If you are a socially responsible investor, you may want to rethink any commitment you have to ethanol and its use as a fuel supplement, oxygenate, and climate change solution.

The U.S. Energy Information Administration (EIA) reports that U.S production of ethanol (the predominate biofuel in use) is the highest it has been since Jan. 2012.

Source:U.S.Energy Information Administration (EIA)

The UN is rethinking ethanol
However, the UN Intergovernmental Panel on Climate Change (IPCC) reports in two of its own Working Group Reports that ethanol may not be all it's cracked up to be. The IPCC states in its Working Group III – Mitigation of Climate Change report, chapter 8, page 21:

...for some biofuels, indirect emissions—including from land use change—can lead to greater total emissions than when using petroleum products... 

In addition, IPCC states that ethanol has a lower energy density...

However, ethanol has about a 35% lower energy density than gasoline, which reduces vehicle range—particularly at high blend levels...

...making it a less effective fuel.

Reducing human food stocks?
There is also strong debate that production of ethanol from human food stocks reduces the available food for human consumption, resulting in global food stress. Princeton University researcher Tim Searchinger conducted research and found that:

Many models... are predicting that even in the long run, much of the food diverted to biofuels will not be replaced... In the short-term, farmers have less ability to boost food production, so more of the crops diverted to biofuels must come from the food eaten by people. These even greater impacts on hunger are likely to continue if governments continue to demand that biofuel production grow at a rate faster than farmers can fully match.

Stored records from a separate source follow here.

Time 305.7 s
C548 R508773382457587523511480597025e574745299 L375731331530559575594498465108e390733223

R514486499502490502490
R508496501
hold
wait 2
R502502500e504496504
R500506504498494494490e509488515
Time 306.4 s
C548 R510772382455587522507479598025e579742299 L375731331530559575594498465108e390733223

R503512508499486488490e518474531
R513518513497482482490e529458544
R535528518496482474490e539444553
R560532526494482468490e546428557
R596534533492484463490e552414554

Forbes magazine also reports that U.S ethanol consumption alone accounts for food losses that could feed hundreds of millions:

In 2014, the U.S. will use almost 5 billion bushels of corn to produce over 13 billion gallons of ethanol fuel. The grain required to fill a 25-gallon gas tank with ethanol can feed one person for a year, so the amount of corn used to make that 13 billion gallons of ethanol will not feed the almost 500 million people it was feeding in 2000. This is the entire population of the Western Hemisphere outside of the United States. 

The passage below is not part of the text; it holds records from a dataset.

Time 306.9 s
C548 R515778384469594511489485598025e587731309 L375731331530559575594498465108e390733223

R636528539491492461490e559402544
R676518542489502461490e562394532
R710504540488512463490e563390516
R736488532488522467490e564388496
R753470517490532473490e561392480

Alternatives to the alternatives
A variety of alternative energy sources show long-term promise, and alternatives that do not draw from human food stocks should be the preferred alternatives. Recent research indicates that isobutanol may be a good alternative to ethanol. It is less corrosive, absorbs little water, has a higher energy content, can be produced in existing retro-fitted ethanol plants, and can be produced from waste cellulose products rather than human food stocks.

The U.S Department of Energy confirms this research with research of their own led by the Oak Ridge National Laboratory:

Using consolidated bioprocessing, a research team led by James Liao of the University of California at Los Angeles for the first time produced isobutanol directly from cellulose. The team's work... represents across-the-board savings in processing costs and time, plus isobutanol is a higher grade of alcohol than ethanol.

"Unlike ethanol, isobutanol can be blended at any ratio with gasoline and should eliminate the need for dedicated infrastructure in tanks or vehicles," said Liao,... "Plus, it may be possible to use isobutanol directly in current engines without modification." 

All investors, and especially socially responsible investors, may want to check out companies such as Dupont (NYSE: DD  ) and BP (NYSE: BP  ) , which are collaborating on their Butamax project. These two large companies have the resources to pursue and market Butamax isobutanol products, and now the legal standing as they won the patent case brought against them by rival Gevo. Butamax reports that they are still using human food stocks in their process but they are pursuing alternative stocks.     

Intrexon (NYSE: XON  ) is taking a different approach. Intrexon is working to use the methane components of natural gas as the stock for microbial conversion to isobutanol. This process will not use human food stocks and will take advantage of abundant natural gas resources. While natural gas is a fossil fuel and environmental purists may argue against its use, it does produce a viable liquid fuel substitute to ethanol for use in existing engines. You can read additional details in this article.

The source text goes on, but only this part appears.